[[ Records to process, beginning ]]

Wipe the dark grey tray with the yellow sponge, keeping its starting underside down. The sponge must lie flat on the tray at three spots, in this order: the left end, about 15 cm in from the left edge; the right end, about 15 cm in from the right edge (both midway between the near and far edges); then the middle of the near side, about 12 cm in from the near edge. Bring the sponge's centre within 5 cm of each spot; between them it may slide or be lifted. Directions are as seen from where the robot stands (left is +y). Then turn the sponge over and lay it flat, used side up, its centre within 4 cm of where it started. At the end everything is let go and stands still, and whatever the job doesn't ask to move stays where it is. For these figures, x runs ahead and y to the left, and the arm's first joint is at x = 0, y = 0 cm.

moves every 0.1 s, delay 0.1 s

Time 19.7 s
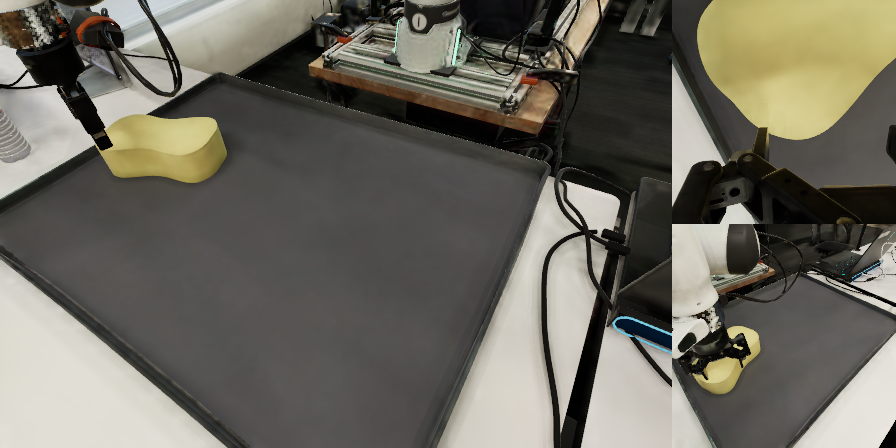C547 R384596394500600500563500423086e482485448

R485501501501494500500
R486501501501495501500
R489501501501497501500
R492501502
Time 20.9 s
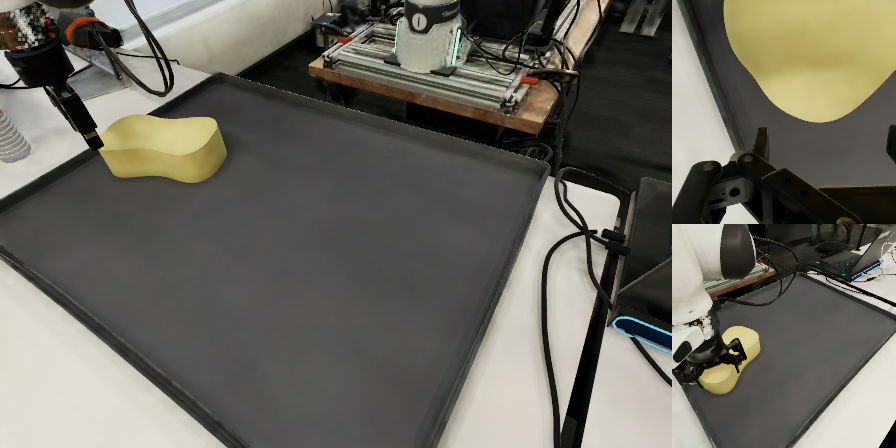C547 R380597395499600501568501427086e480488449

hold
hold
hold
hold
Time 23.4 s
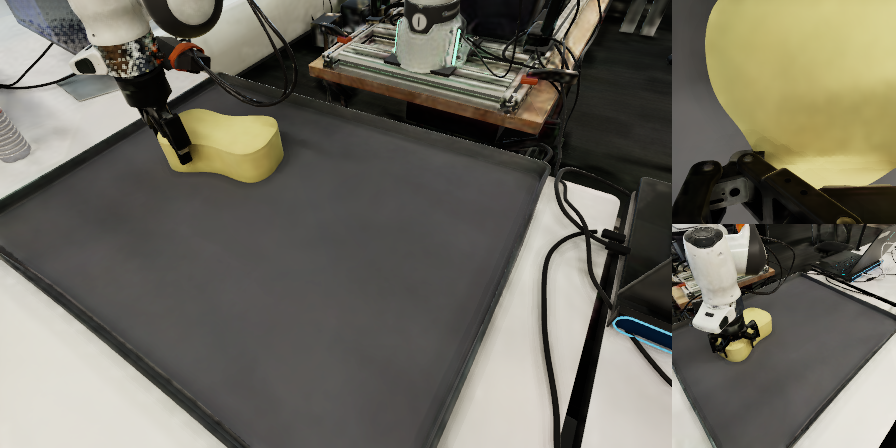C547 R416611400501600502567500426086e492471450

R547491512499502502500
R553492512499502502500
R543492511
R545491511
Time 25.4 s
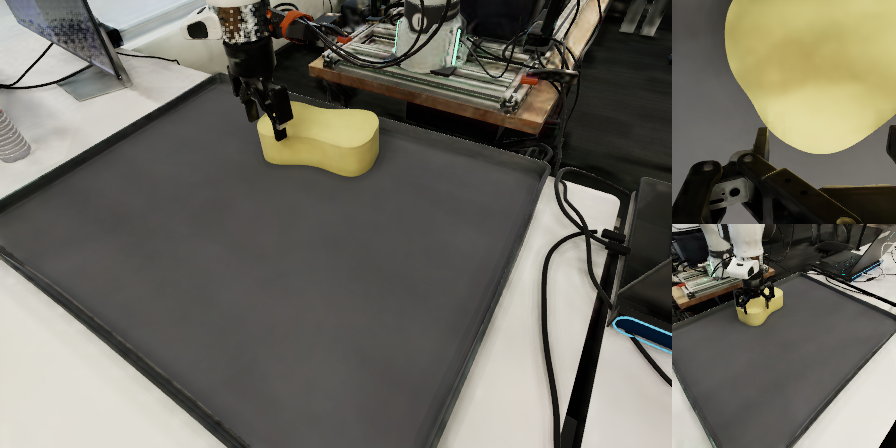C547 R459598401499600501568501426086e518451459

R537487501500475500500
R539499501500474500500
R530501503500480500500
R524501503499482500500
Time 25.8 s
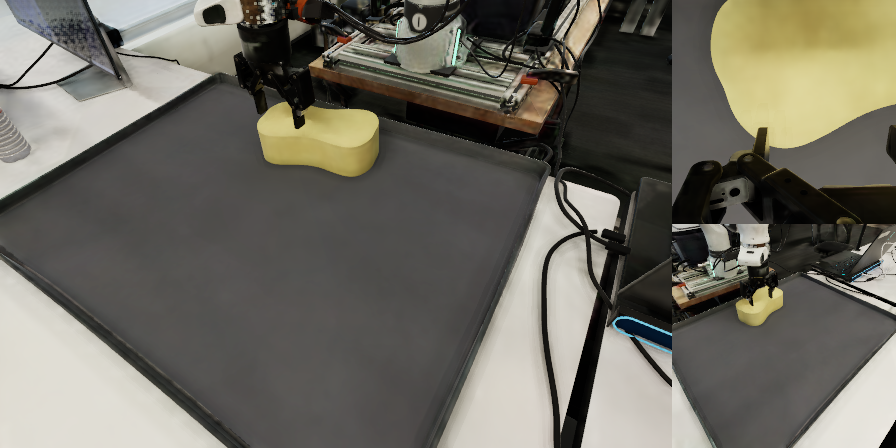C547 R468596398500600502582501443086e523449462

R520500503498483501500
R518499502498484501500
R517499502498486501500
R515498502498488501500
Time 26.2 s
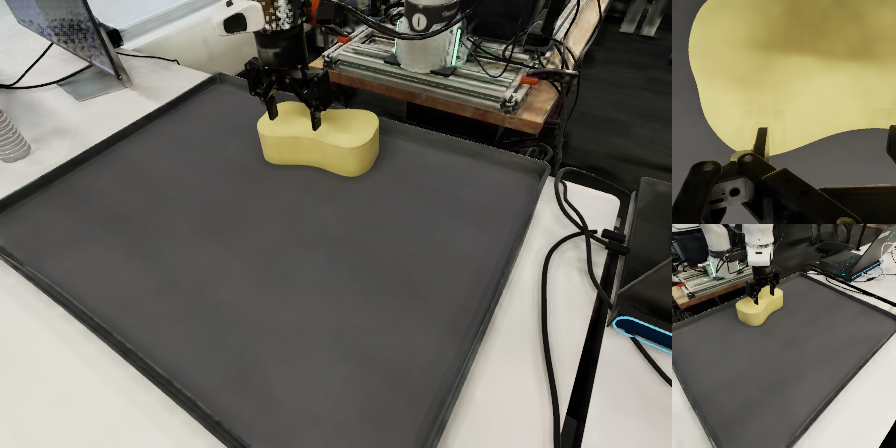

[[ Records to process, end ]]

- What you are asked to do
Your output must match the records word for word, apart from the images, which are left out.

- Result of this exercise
Wipe the dark grey tray with the yellow sponge, keeping its starting underside down. The sponge must lie flat on the tray at three spots, in this order: the left end, about 15 cm in from the left edge; the right end, about 15 cm in from the right edge (both midway between the near and far edges); then the middle of the near side, about 12 cm in from the near edge. Bring the sponge's centre within 5 cm of each spot; between them it may slide or be lifted. Directions are as seen from where the robot stands (left is +y). Then turn the sponge over and lay it flat, used side up, its centre within 4 cm of where it started. At the end everything is let go and stands still, and whatever the job doesn't ask to move stays where it is. For these figures, x runs ahead and y to the left, and the arm's first joint is at x = 0, y = 0 cm.

moves every 0.1 s, delay 0.1 s

Time 19.7 s
C547 R384596394500600500563500423086e482485448

R485501501501494500500
R486501501501495501500
R489501501501497501500
R492501502
Time 20.9 s
C547 R380597395499600501568501427086e480488449

hold
hold
hold
hold
Time 23.4 s
C547 R416611400501600502567500426086e492471450

R547491512499502502500
R553492512499502502500
R543492511
R545491511
Time 25.4 s
C547 R459598401499600501568501426086e518451459

R537487501500475500500
R539499501500474500500
R530501503500480500500
R524501503499482500500
Time 25.8 s
C547 R468596398500600502582501443086e523449462

R520500503498483501500
R518499502498484501500
R517499502498486501500
R515498502498488501500
Time 26.2 s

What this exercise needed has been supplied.